Societally, our worries are more complex and include concerns about privacy and
the price of progress. But how might our concerns about personal genomic codes change?
Perhaps through increasingly focusing laws on "authorized use" of information rather
than restricting access to it. Over time, individuals may even put their own medical
information in publicly accessible web sites so that anyone can access it in times of
emergency.
But this "transparency" leads to new questions about how this information will be
used. Will human genes be altered to the point of creating designer babies? While
changing human inheritance may become less controversial than it now seems, society
might choose to avoid changing embryos and instead modify existing genes in adult
bodies. Indeed, it is likely to be more effective to assess our full "genome function" well
after birth than to extrapolate from or even complete genomic DNA information before
birth. Engineering of adult cell genomes may one day become as routine as ways that we
currently alter our bodies with cosmetics, drugs, vehicles, and education. In a sense, these
adult changes are more readily "inherited" and spread than changes in embryos. That is,
once a specific gene has been altered to the desired effect, everyone who wants the
procedure can be treated in the same manner. However, genetic changes in embryos
would take many generations before a wide portion of the population benefited from the
alteration.
Scientists' advancing ability to assess individual mutations will change the way
we are treated for disease, especially in the current one-size-fits-all drug market.

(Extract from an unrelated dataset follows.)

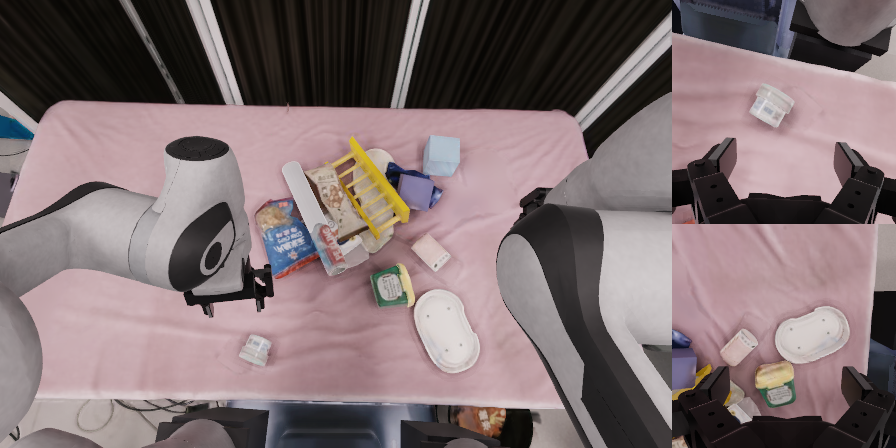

Reprogramming of selected adult cells will likely replace the less precise practice of
dosing our whole body with drugs. Over time, the idea that a small number of common
mutations cause most common diseases (cancer, heart failure, psychiatric disorders) is
likely to be replaced by the notion that the most harmful of our one million personal base
pairs are recent (with the past 2000 generations) and rare (but common as a class).
Because the Human Genome Project will evolve to touch so many aspects of our
lives, it may usher in a renaissance of interest in quantitative and statistical biology. Our
enduring curiosity about ourselves may soon merge education, entertainment, and
medicine such that books like the one that you hold open in your hands will be as
ubiquitous as weather pages, gardening tips, and street maps.